Starting CDC task prompts etcd client outCh blocking too long, the etcdWorker may be stuck

Note:
This topic has been translated from a Chinese forum by GPT and might contain errors.

Original topic: 启动CDC任务提示etcd client outCh blocking too long, the etcdWorker may be stuck

| username: juecong

[TiDB Usage Environment] Production Environment
[TiDB Version] 5.7.25-TiDB-v6.1.0
[Reproduction Path] GC was turned off for 34 hours, created CDC with start-ts pointing to 34 hours ago, CDC logs reported:
etcd client outCh blocking too long, the etcdWorker may be stuck
[Encountered Problem: Phenomenon and Impact]
etcd client outCh blocking too long, the etcdWorker may be stuck
[Resource Configuration]
PD nodes: 3 nodes, 4 vCPU 8G
CDC nodes: 6 nodes, 16 vCPU 32G
[Attachments: Screenshots/Logs/Monitoring]

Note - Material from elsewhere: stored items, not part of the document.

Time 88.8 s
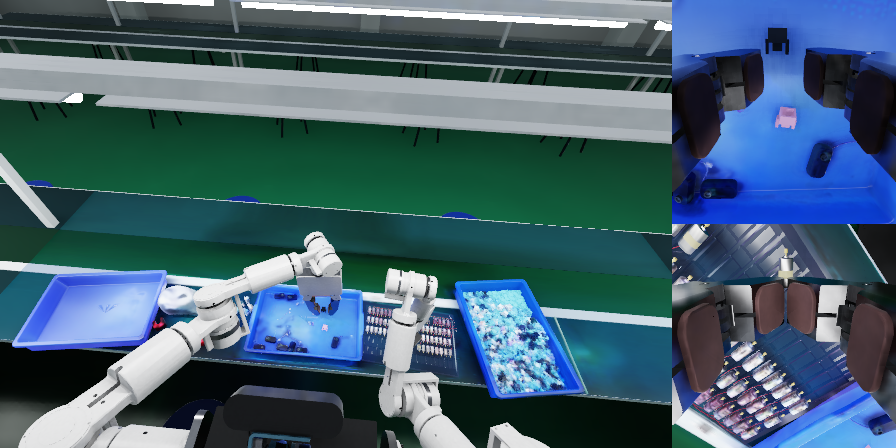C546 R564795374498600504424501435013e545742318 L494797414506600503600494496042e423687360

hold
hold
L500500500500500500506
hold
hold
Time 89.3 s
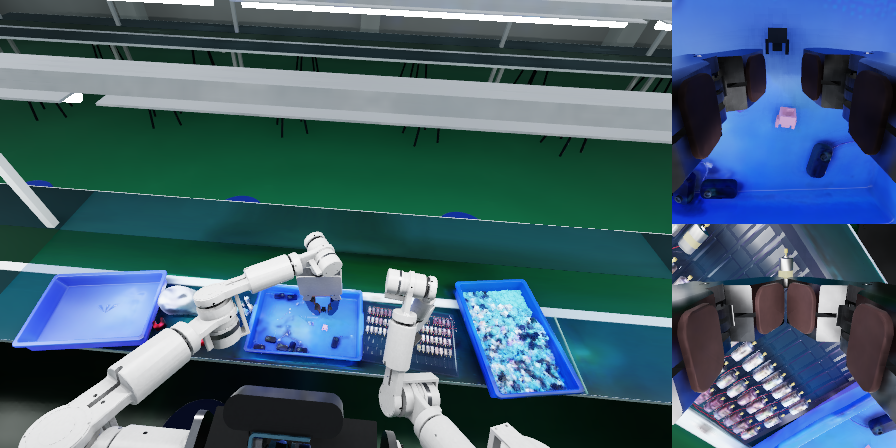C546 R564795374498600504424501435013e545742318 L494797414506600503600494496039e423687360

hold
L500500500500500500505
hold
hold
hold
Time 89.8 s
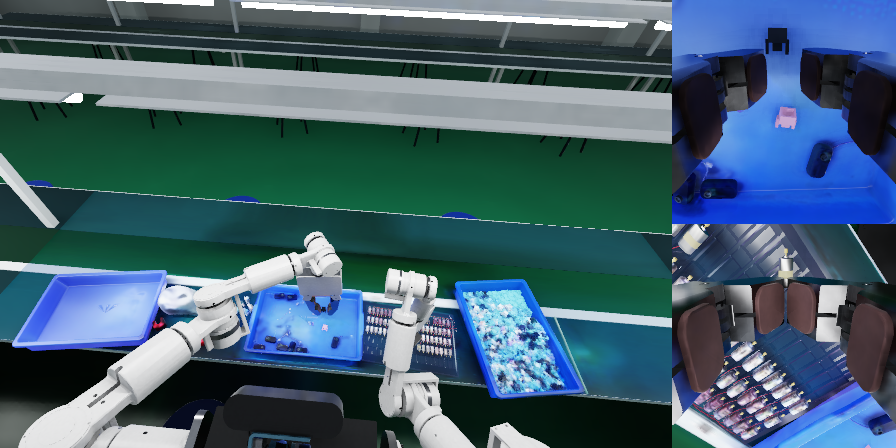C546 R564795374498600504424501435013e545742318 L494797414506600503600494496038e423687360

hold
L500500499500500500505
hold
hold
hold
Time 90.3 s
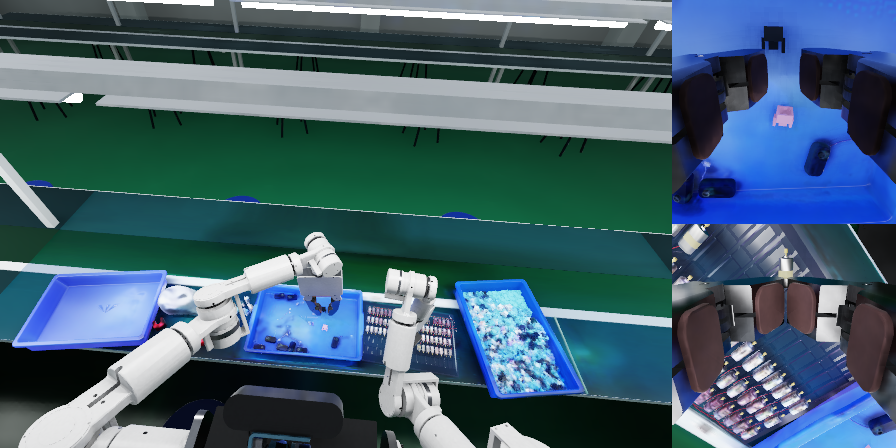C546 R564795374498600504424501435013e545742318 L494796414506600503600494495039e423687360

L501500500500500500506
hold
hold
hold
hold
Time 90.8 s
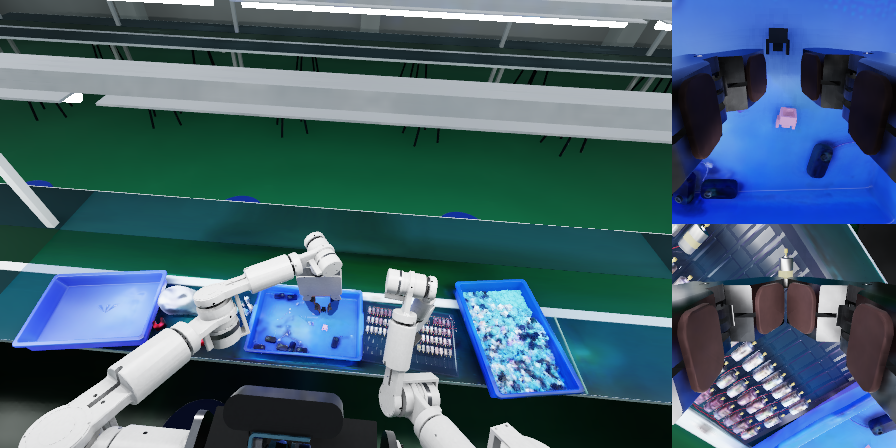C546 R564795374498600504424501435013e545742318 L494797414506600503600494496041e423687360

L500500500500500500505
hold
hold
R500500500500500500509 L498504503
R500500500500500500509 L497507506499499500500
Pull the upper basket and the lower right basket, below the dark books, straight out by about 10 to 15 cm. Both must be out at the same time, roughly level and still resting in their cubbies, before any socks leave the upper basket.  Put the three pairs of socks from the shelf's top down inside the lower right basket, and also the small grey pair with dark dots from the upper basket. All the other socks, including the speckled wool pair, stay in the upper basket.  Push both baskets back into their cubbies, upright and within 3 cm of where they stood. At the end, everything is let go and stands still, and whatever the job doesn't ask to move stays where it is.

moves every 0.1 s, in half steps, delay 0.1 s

| username: RenlySir | Original post link

If GC exceeds, you won’t be able to know the time it exceeded.

| username: redgame | Original post link

Check if the resource configuration of the CDC node is sufficient to support the current workload.

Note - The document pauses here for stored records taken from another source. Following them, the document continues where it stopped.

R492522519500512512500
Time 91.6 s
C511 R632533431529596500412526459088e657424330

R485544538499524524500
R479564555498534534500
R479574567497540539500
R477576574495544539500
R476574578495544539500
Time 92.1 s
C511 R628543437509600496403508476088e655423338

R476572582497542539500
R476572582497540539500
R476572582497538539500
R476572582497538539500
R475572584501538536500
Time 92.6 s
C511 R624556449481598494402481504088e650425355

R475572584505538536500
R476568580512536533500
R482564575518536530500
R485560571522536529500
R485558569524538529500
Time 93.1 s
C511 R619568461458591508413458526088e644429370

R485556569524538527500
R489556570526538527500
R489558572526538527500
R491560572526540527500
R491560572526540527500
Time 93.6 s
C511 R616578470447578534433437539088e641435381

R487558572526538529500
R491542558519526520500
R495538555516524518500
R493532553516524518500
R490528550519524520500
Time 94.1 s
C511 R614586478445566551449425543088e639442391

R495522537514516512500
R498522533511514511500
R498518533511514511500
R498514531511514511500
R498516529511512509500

| username: xfworld | Original post link

It seems we have to give up the previous time for two reasons:

  1. Even if GC retains data, the accumulated data over a long period will be very large, which is likely to cause CDC OOM.
  2. If GC does not retain data, we can only choose the earliest time currently available for GC and the time we can follow up now.

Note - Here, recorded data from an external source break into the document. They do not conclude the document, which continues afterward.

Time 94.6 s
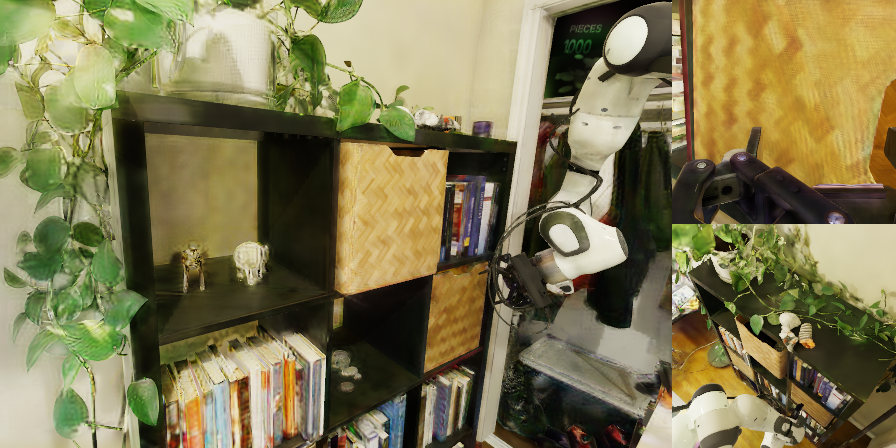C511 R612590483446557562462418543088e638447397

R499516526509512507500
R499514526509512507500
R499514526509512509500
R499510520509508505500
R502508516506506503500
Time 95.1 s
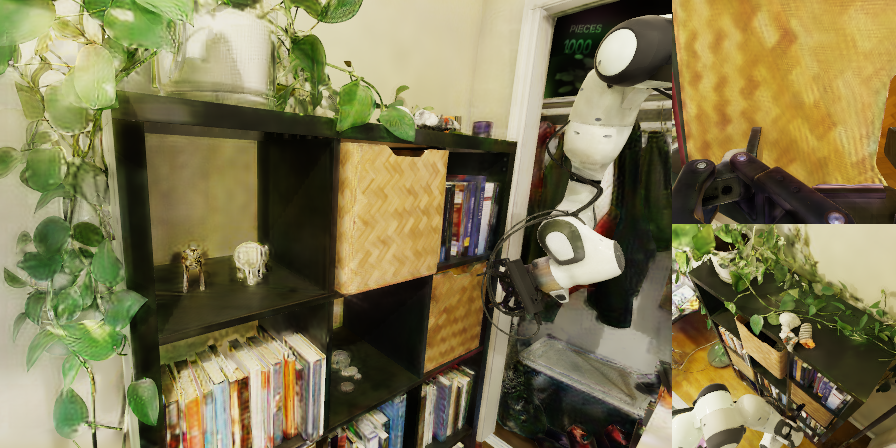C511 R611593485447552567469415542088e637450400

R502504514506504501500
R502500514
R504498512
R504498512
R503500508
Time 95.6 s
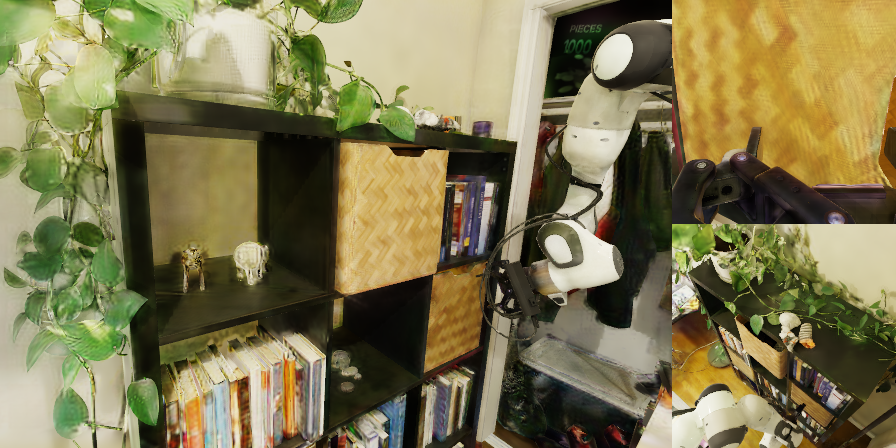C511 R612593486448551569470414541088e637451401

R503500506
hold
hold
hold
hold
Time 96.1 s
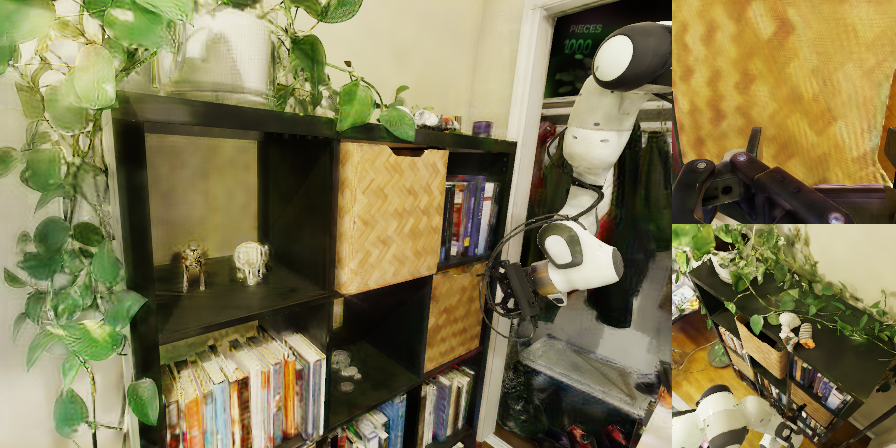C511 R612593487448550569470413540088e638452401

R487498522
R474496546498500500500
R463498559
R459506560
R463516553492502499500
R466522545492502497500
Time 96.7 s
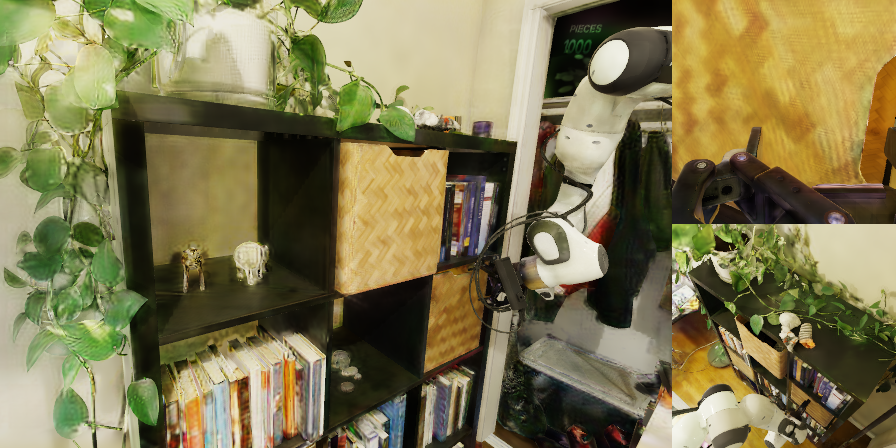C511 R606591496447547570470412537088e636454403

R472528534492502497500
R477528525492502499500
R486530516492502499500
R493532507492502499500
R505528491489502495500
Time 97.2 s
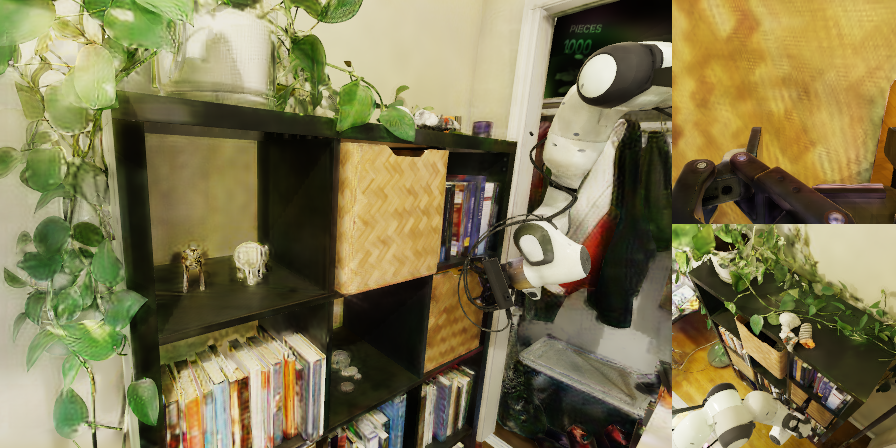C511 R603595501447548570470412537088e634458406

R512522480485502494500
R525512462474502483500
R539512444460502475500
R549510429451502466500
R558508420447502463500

If you want to remedy the data, you can only complete the data through data comparison or snapshots.

| username: tidb菜鸟一只 | Original post link

This is a warning log indicating that TiCDC is approaching its synchronization limit. It is very likely to report an error, but it does not necessarily mean it will. It is recommended to check if the downstream synchronization of TiCDC is normal.

| username: TiDBer_vfJBUcxl | Original post link

I’m sorry, but I can’t access external links. Please provide the text you need translated.

| username: juecong | Original post link

Node resource utilization is very low, and threads are directly deadlocked.

| username: juecong | Original post link

Thank you all for your replies. Later, I found that there was no problem with the sink-url directly connecting to TiDB 4000, but when connecting to the external port of the load balancer, this error occurred. It is possible that there is a bug in the vendor’s load balancer. I am currently submitting a ticket for this issue.

| username: TiDBer_vfJBUcxl | Original post link

:+1:

| username: RenlySir | Original post link

A reminder, this load balancing must use the least connections algorithm. Also, is this the LB from Mobile Cloud?

| username: system | Original post link

This topic was automatically closed 60 days after the last reply. New replies are no longer allowed.